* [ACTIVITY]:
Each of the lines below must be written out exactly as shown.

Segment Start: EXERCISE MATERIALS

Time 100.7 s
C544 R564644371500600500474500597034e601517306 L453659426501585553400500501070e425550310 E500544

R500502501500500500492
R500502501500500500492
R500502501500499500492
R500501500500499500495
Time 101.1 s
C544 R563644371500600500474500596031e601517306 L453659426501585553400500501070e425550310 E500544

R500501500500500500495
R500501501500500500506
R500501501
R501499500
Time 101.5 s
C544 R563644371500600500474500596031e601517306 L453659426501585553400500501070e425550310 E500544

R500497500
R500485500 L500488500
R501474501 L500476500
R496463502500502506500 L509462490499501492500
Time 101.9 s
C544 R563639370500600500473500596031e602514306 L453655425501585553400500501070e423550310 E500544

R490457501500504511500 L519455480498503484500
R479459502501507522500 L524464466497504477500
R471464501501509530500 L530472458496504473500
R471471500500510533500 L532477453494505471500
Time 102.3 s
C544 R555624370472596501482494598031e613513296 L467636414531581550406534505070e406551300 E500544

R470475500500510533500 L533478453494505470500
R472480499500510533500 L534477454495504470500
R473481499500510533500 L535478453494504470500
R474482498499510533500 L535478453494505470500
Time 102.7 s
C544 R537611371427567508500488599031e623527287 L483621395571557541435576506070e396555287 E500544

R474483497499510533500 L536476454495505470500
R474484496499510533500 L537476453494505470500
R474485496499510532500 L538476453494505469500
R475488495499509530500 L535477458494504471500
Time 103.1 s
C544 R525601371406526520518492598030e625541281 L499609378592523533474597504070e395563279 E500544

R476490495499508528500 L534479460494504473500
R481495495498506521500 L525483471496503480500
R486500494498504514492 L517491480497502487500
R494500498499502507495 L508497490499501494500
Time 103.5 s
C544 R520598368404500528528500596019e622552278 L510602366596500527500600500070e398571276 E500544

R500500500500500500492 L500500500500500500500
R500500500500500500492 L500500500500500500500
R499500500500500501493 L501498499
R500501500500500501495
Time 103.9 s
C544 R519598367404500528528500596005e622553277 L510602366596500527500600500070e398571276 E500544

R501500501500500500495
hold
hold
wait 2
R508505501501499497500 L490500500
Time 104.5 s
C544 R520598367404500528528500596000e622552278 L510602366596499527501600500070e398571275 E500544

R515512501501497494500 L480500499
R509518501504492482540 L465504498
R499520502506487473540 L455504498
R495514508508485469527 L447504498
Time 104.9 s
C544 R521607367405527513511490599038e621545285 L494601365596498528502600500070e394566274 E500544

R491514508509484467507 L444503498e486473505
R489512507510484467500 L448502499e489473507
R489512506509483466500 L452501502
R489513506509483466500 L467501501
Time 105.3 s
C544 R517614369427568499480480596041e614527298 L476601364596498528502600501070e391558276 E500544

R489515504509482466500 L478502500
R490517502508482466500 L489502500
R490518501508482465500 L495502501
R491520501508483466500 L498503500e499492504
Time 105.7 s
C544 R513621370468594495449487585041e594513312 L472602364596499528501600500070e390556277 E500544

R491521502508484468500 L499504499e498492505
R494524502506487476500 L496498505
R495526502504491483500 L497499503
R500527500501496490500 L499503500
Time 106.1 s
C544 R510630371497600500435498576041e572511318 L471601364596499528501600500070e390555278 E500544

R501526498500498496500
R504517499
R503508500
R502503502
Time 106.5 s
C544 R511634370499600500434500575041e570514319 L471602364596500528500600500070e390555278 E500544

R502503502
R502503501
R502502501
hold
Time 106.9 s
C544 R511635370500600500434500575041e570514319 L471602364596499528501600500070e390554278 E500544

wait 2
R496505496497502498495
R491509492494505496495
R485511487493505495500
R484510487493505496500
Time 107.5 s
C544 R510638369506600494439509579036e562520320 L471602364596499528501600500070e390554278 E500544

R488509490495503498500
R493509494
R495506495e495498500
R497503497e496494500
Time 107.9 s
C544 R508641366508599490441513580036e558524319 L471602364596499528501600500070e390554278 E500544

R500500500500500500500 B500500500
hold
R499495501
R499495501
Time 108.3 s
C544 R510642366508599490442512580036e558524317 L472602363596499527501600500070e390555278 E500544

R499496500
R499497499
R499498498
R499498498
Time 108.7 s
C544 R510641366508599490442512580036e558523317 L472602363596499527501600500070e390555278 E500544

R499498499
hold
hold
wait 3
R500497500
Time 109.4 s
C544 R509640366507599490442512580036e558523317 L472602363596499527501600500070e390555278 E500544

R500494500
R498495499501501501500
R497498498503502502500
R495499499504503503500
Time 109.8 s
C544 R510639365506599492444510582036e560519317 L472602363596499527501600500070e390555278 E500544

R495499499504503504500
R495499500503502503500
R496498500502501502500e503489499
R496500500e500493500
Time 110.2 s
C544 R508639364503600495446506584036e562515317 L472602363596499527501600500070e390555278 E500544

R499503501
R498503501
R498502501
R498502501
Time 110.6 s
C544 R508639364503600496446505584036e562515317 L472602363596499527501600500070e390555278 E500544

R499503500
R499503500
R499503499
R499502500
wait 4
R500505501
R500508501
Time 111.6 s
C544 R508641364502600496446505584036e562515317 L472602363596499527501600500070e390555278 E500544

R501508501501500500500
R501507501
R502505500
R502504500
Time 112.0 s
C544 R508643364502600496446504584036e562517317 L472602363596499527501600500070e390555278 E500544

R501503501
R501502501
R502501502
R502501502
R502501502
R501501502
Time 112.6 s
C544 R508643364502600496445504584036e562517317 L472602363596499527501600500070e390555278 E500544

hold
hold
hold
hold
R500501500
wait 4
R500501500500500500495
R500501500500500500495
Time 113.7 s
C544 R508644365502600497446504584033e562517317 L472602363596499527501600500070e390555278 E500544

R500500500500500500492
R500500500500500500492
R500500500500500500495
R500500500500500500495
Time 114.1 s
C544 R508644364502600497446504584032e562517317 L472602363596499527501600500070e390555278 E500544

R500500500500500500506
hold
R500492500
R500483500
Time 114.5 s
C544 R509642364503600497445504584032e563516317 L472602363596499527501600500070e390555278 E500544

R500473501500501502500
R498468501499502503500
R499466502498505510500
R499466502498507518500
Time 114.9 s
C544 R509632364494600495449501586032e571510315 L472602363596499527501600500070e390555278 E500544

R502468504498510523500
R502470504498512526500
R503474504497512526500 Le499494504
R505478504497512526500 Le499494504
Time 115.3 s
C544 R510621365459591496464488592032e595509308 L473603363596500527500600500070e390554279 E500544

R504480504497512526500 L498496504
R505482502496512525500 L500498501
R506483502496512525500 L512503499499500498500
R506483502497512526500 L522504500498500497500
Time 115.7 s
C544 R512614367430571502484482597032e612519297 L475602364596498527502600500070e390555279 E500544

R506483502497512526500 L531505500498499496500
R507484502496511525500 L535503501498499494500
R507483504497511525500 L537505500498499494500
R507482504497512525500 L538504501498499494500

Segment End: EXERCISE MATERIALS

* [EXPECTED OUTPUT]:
Time 100.7 s
C544 R564644371500600500474500597034e601517306 L453659426501585553400500501070e425550310 E500544

R500502501500500500492
R500502501500500500492
R500502501500499500492
R500501500500499500495
Time 101.1 s
C544 R563644371500600500474500596031e601517306 L453659426501585553400500501070e425550310 E500544

R500501500500500500495
R500501501500500500506
R500501501
R501499500
Time 101.5 s
C544 R563644371500600500474500596031e601517306 L453659426501585553400500501070e425550310 E500544

R500497500
R500485500 L500488500
R501474501 L500476500
R496463502500502506500 L509462490499501492500
Time 101.9 s
C544 R563639370500600500473500596031e602514306 L453655425501585553400500501070e423550310 E500544

R490457501500504511500 L519455480498503484500
R479459502501507522500 L524464466497504477500
R471464501501509530500 L530472458496504473500
R471471500500510533500 L532477453494505471500
Time 102.3 s
C544 R555624370472596501482494598031e613513296 L467636414531581550406534505070e406551300 E500544

R470475500500510533500 L533478453494505470500
R472480499500510533500 L534477454495504470500
R473481499500510533500 L535478453494504470500
R474482498499510533500 L535478453494505470500
Time 102.7 s
C544 R537611371427567508500488599031e623527287 L483621395571557541435576506070e396555287 E500544

R474483497499510533500 L536476454495505470500
R474484496499510533500 L537476453494505470500
R474485496499510532500 L538476453494505469500
R475488495499509530500 L535477458494504471500
Time 103.1 s
C544 R525601371406526520518492598030e625541281 L499609378592523533474597504070e395563279 E500544

R476490495499508528500 L534479460494504473500
R481495495498506521500 L525483471496503480500
R486500494498504514492 L517491480497502487500
R494500498499502507495 L508497490499501494500
Time 103.5 s
C544 R520598368404500528528500596019e622552278 L510602366596500527500600500070e398571276 E500544

R500500500500500500492 L500500500500500500500
R500500500500500500492 L500500500500500500500
R499500500500500501493 L501498499
R500501500500500501495
Time 103.9 s
C544 R519598367404500528528500596005e622553277 L510602366596500527500600500070e398571276 E500544

R501500501500500500495
hold
hold
wait 2
R508505501501499497500 L490500500
Time 104.5 s
C544 R520598367404500528528500596000e622552278 L510602366596499527501600500070e398571275 E500544

R515512501501497494500 L480500499
R509518501504492482540 L465504498
R499520502506487473540 L455504498
R495514508508485469527 L447504498
Time 104.9 s
C544 R521607367405527513511490599038e621545285 L494601365596498528502600500070e394566274 E500544

R491514508509484467507 L444503498e486473505
R489512507510484467500 L448502499e489473507
R489512506509483466500 L452501502
R489513506509483466500 L467501501
Time 105.3 s
C544 R517614369427568499480480596041e614527298 L476601364596498528502600501070e391558276 E500544

R489515504509482466500 L478502500
R490517502508482466500 L489502500
R490518501508482465500 L495502501
R491520501508483466500 L498503500e499492504
Time 105.7 s
C544 R513621370468594495449487585041e594513312 L472602364596499528501600500070e390556277 E500544

R491521502508484468500 L499504499e498492505
R494524502506487476500 L496498505
R495526502504491483500 L497499503
R500527500501496490500 L499503500
Time 106.1 s
C544 R510630371497600500435498576041e572511318 L471601364596499528501600500070e390555278 E500544

R501526498500498496500
R504517499
R503508500
R502503502
Time 106.5 s
C544 R511634370499600500434500575041e570514319 L471602364596500528500600500070e390555278 E500544

R502503502
R502503501
R502502501
hold
Time 106.9 s
C544 R511635370500600500434500575041e570514319 L471602364596499528501600500070e390554278 E500544

wait 2
R496505496497502498495
R491509492494505496495
R485511487493505495500
R484510487493505496500
Time 107.5 s
C544 R510638369506600494439509579036e562520320 L471602364596499528501600500070e390554278 E500544

R488509490495503498500
R493509494
R495506495e495498500
R497503497e496494500
Time 107.9 s
C544 R508641366508599490441513580036e558524319 L471602364596499528501600500070e390554278 E500544

R500500500500500500500 B500500500
hold
R499495501
R499495501
Time 108.3 s
C544 R510642366508599490442512580036e558524317 L472602363596499527501600500070e390555278 E500544

R499496500
R499497499
R499498498
R499498498
Time 108.7 s
C544 R510641366508599490442512580036e558523317 L472602363596499527501600500070e390555278 E500544

R499498499
hold
hold
wait 3
R500497500
Time 109.4 s
C544 R509640366507599490442512580036e558523317 L472602363596499527501600500070e390555278 E500544

R500494500
R498495499501501501500
R497498498503502502500
R495499499504503503500
Time 109.8 s
C544 R510639365506599492444510582036e560519317 L472602363596499527501600500070e390555278 E500544

R495499499504503504500
R495499500503502503500
R496498500502501502500e503489499
R496500500e500493500
Time 110.2 s
C544 R508639364503600495446506584036e562515317 L472602363596499527501600500070e390555278 E500544

R499503501
R498503501
R498502501
R498502501
Time 110.6 s
C544 R508639364503600496446505584036e562515317 L472602363596499527501600500070e390555278 E500544

R499503500
R499503500
R499503499
R499502500
wait 4
R500505501
R500508501
Time 111.6 s
C544 R508641364502600496446505584036e562515317 L472602363596499527501600500070e390555278 E500544

R501508501501500500500
R501507501
R502505500
R502504500
Time 112.0 s
C544 R508643364502600496446504584036e562517317 L472602363596499527501600500070e390555278 E500544

R501503501
R501502501
R502501502
R502501502
R502501502
R501501502
Time 112.6 s
C544 R508643364502600496445504584036e562517317 L472602363596499527501600500070e390555278 E500544

hold
hold
hold
hold
R500501500
wait 4
R500501500500500500495
R500501500500500500495
Time 113.7 s
C544 R508644365502600497446504584033e562517317 L472602363596499527501600500070e390555278 E500544

R500500500500500500492
R500500500500500500492
R500500500500500500495
R500500500500500500495
Time 114.1 s
C544 R508644364502600497446504584032e562517317 L472602363596499527501600500070e390555278 E500544

R500500500500500500506
hold
R500492500
R500483500
Time 114.5 s
C544 R509642364503600497445504584032e563516317 L472602363596499527501600500070e390555278 E500544

R500473501500501502500
R498468501499502503500
R499466502498505510500
R499466502498507518500
Time 114.9 s
C544 R509632364494600495449501586032e571510315 L472602363596499527501600500070e390555278 E500544

R502468504498510523500
R502470504498512526500
R503474504497512526500 Le499494504
R505478504497512526500 Le499494504
Time 115.3 s
C544 R510621365459591496464488592032e595509308 L473603363596500527500600500070e390554279 E500544

R504480504497512526500 L498496504
R505482502496512525500 L500498501
R506483502496512525500 L512503499499500498500
R506483502497512526500 L522504500498500497500
Time 115.7 s
C544 R512614367430571502484482597032e612519297 L475602364596498527502600500070e390555279 E500544

R506483502497512526500 L531505500498499496500
R507484502496511525500 L535503501498499494500
R507483504497511525500 L537505500498499494500
R507482504497512525500 L538504501498499494500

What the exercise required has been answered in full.